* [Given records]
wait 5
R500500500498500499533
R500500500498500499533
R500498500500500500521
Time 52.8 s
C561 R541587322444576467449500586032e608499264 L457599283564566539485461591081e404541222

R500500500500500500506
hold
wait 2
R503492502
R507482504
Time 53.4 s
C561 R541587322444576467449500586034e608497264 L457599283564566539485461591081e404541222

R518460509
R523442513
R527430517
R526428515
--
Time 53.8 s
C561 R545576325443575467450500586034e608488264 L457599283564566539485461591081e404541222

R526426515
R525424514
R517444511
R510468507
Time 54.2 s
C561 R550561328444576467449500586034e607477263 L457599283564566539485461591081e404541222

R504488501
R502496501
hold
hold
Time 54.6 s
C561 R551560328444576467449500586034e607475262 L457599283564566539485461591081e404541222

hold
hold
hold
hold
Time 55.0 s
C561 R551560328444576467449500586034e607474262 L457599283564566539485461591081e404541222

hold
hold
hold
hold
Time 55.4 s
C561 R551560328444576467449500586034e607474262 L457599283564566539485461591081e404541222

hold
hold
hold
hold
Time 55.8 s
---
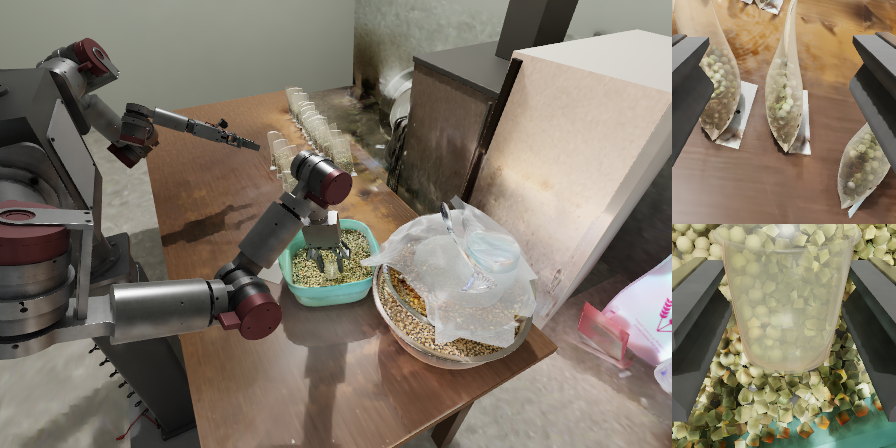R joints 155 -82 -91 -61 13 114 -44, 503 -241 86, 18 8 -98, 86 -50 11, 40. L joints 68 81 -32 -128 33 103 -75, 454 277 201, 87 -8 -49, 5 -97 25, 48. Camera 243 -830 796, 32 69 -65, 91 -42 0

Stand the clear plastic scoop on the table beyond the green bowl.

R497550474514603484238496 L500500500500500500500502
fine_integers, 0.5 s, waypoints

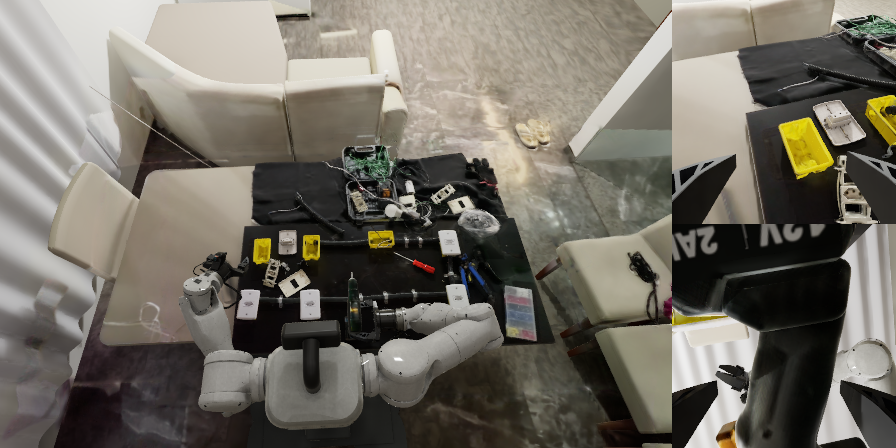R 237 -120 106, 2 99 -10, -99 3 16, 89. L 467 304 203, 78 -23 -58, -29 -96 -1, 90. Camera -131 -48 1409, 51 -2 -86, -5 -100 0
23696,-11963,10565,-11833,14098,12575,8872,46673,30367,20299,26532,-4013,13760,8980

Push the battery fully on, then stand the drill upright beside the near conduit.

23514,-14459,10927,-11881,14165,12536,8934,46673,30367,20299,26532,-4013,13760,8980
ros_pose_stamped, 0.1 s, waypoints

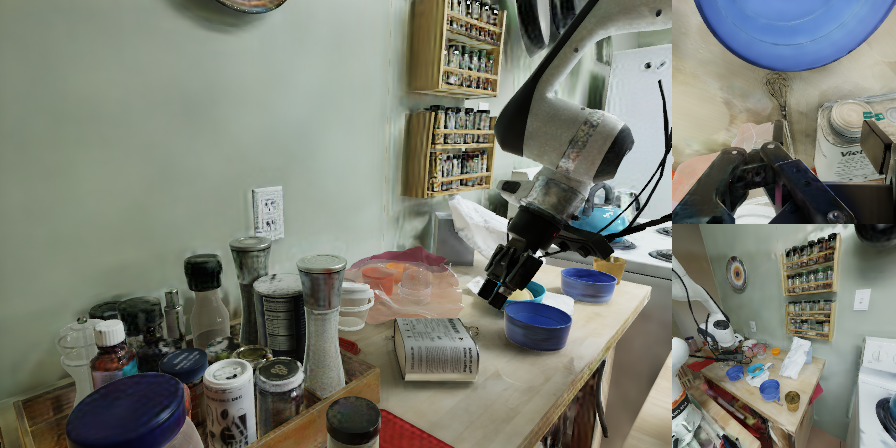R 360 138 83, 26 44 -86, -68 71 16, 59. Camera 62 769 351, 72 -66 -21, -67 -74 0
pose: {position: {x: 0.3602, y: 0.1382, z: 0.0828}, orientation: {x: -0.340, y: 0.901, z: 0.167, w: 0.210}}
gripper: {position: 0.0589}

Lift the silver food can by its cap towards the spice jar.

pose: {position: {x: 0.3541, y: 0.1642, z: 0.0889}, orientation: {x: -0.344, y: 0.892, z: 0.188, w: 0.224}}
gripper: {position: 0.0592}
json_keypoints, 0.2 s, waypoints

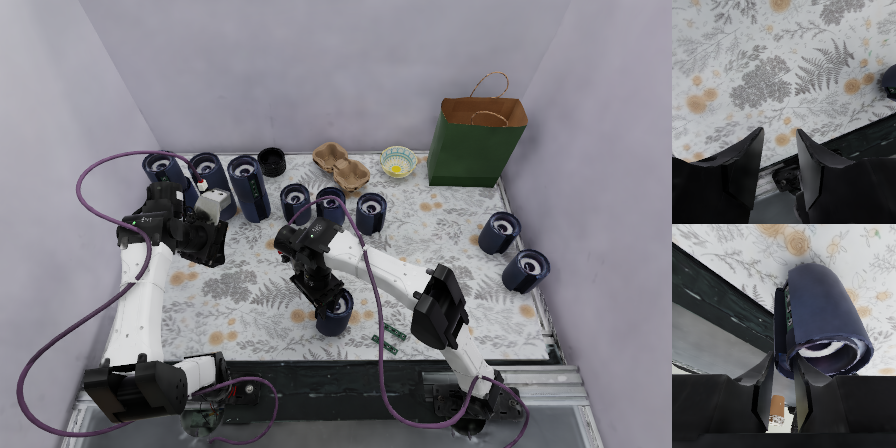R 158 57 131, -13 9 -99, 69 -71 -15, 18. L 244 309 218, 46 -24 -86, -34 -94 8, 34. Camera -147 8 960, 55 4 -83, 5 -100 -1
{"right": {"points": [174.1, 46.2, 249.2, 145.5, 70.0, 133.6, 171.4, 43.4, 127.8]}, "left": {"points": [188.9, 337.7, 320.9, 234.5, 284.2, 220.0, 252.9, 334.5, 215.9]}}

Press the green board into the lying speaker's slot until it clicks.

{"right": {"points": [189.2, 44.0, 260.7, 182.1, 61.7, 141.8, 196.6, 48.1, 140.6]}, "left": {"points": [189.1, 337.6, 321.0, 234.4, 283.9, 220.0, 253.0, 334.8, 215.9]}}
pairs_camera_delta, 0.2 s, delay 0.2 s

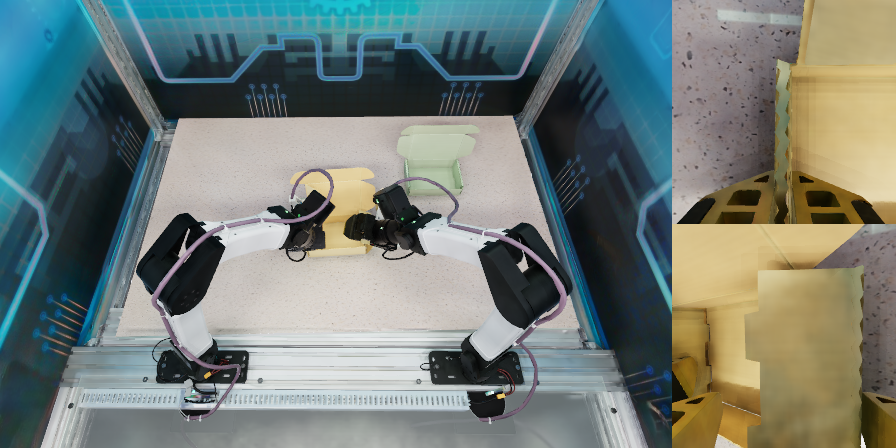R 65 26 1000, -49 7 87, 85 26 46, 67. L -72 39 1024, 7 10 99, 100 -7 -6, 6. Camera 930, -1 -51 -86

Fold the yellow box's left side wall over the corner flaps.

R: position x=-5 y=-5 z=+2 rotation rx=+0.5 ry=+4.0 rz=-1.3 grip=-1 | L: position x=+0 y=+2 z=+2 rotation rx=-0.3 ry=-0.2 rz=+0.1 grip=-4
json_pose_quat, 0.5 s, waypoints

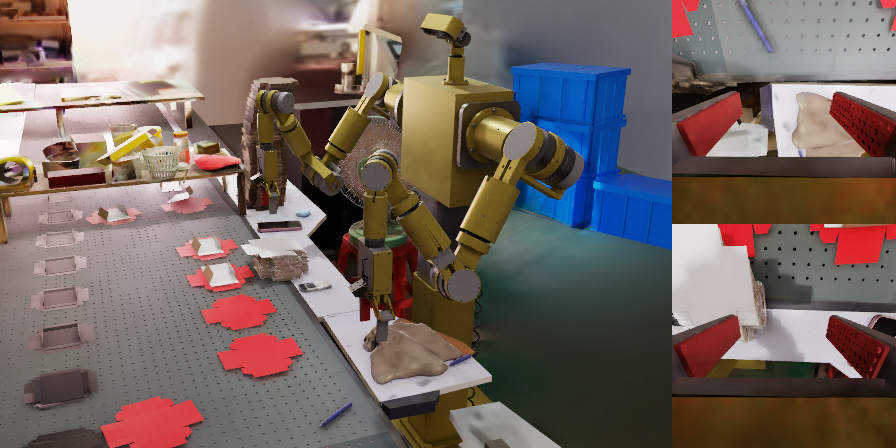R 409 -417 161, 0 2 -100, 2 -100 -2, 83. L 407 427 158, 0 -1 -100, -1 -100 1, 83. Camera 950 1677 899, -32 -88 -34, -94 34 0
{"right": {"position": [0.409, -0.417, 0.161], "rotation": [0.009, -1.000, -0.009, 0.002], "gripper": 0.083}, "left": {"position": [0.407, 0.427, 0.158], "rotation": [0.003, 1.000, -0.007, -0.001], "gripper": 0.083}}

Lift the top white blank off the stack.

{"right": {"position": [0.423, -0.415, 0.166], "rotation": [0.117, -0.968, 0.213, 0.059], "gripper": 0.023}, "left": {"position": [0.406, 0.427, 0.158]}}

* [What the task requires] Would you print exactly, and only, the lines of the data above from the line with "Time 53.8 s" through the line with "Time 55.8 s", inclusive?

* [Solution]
Time 53.8 s
C561 R545576325443575467450500586034e608488264 L457599283564566539485461591081e404541222

R526426515
R525424514
R517444511
R510468507
Time 54.2 s
C561 R550561328444576467449500586034e607477263 L457599283564566539485461591081e404541222

R504488501
R502496501
hold
hold
Time 54.6 s
C561 R551560328444576467449500586034e607475262 L457599283564566539485461591081e404541222

hold
hold
hold
hold
Time 55.0 s
C561 R551560328444576467449500586034e607474262 L457599283564566539485461591081e404541222

hold
hold
hold
hold
Time 55.4 s
C561 R551560328444576467449500586034e607474262 L457599283564566539485461591081e404541222

hold
hold
hold
hold
Time 55.8 s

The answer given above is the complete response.